Another Spectrum

Personal ramblings and rants of a somewhat twisted mind

Twenty-seven in the shade

8 Comments

Summer is just a few days away. In this part of the world summer “officially” starts on the first day of December. I’m already looking forward to late autumn.

A characteristic commonly shared amongst autistics is hyposensitivities and hypersensitivities when compared to non-autistic folk. Depending on the senses involved being hypo or hyper can be an blessing or a curse. For example I’m mostly oblivious to low and moderate levels of pain. It’s not until it reaches the level one experiences of momentary pain when slamming a car door on a finger, or the ongoing pain when the body unsuccessfully attempts to eject kidney stones, or when attempting to move muscles affected by polio that I experience “real” pain. Breaking my arm or gashing my foot exposing the bones resulted in curiosity about the outcome more than any conscious sense of pain. In fact I experience more pain from the noise of a typical shopping mall or from lighting effects commonly found in modern forms of entertainment.

I do not like warm weather. I have a narrow band of “comfortable”. Below 18℃ (64℉) I start to feel the chill, while anything above 24℃ (75℉) feels unpleasantly warm. As I age, the level of discomfort I experience increases when the temperature goes outside my comfort zone.

As temperature drops, it’s a simple matter of adding an extra layer of clothing to maintain a level of comfort although I have to be careful to avoid spontaneous “attacks” of Raynaud’s syndrome in my fingers and/or toes, which can be very painful as the symptoms wane.
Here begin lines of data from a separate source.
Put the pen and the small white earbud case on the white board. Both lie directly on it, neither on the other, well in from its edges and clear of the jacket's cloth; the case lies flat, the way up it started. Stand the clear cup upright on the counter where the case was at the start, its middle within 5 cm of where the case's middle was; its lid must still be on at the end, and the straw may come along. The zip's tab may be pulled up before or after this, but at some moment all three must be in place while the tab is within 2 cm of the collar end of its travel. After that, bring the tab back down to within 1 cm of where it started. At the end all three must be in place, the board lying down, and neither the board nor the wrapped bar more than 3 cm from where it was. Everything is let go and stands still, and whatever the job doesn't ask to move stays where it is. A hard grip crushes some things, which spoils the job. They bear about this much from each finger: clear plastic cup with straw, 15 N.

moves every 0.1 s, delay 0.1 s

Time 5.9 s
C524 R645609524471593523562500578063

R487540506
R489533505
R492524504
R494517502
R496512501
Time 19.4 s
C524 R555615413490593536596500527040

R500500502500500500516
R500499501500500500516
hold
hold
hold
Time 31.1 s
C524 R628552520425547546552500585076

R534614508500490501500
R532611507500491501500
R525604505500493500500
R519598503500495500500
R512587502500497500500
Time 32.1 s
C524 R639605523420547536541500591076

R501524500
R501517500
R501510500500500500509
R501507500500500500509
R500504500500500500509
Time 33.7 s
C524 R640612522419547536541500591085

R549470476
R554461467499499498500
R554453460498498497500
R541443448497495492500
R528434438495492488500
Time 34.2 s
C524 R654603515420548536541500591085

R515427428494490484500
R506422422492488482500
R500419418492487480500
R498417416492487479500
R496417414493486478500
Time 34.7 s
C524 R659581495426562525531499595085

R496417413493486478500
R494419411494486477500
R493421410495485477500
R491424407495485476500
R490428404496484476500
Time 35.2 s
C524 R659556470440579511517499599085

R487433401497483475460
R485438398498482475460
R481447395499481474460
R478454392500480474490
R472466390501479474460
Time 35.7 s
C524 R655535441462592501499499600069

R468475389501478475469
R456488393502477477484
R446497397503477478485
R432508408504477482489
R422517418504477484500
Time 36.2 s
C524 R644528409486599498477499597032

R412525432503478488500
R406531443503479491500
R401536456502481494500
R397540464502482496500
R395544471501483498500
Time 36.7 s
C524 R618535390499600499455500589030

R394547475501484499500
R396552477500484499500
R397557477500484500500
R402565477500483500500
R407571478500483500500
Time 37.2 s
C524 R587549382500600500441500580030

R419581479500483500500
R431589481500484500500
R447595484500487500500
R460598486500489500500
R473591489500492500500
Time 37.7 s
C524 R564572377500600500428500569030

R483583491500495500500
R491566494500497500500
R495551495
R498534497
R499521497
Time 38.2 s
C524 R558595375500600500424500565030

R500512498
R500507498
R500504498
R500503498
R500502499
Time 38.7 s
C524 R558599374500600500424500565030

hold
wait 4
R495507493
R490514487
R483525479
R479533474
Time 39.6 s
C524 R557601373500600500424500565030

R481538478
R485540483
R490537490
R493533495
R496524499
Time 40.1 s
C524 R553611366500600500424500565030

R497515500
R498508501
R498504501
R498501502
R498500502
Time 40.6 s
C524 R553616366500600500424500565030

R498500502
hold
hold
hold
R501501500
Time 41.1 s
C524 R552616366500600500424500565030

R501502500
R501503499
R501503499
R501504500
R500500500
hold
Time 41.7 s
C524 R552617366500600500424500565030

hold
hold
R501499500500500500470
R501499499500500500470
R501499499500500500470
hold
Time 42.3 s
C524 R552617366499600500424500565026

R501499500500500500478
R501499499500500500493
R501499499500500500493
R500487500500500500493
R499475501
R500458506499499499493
Coping with heat is a different matter.

Take today for example. Our indoor/outdoor temperature gauge, shows the outside temperature as being 27.2℃ (81℉) in the shade and inside as being 26.4℃ (79.5℉). I find myself extremely restless, pacing about aimlessly, unable to concentrate much on anything apart from wishing it was cooler. If I had my way, I’d close the windows and doors and switch on the heat pump, and allow it to maintain its default setting of 22℃ (72℉) as it does during the colder months of the year.

Unfortunately The Wife has other ideas. She relishes such temperatures. My suggestion that we turn on the heat pump resulted in a very emphatic “No!” What happened to so called neurotypical empathy? So in order to maintain domestic harmony I find myself wandering aimlessly about our home, keeping out of her line of sight as she finds my pacing “annoying”.

Postscript

The Wife acknowledged my efforts not to annoy her in my discomfort and provided the perfect meal for a day such as today – somen (cold Japanese noodles).

Author: Barry

A post war baby boomer from Aotearoa New Zealand who has lived with migraines for as long as I can remember and discovered I am autistic at the age of sixty. I blog because in real life I'm somewhat backwards about coming forward with my opinions.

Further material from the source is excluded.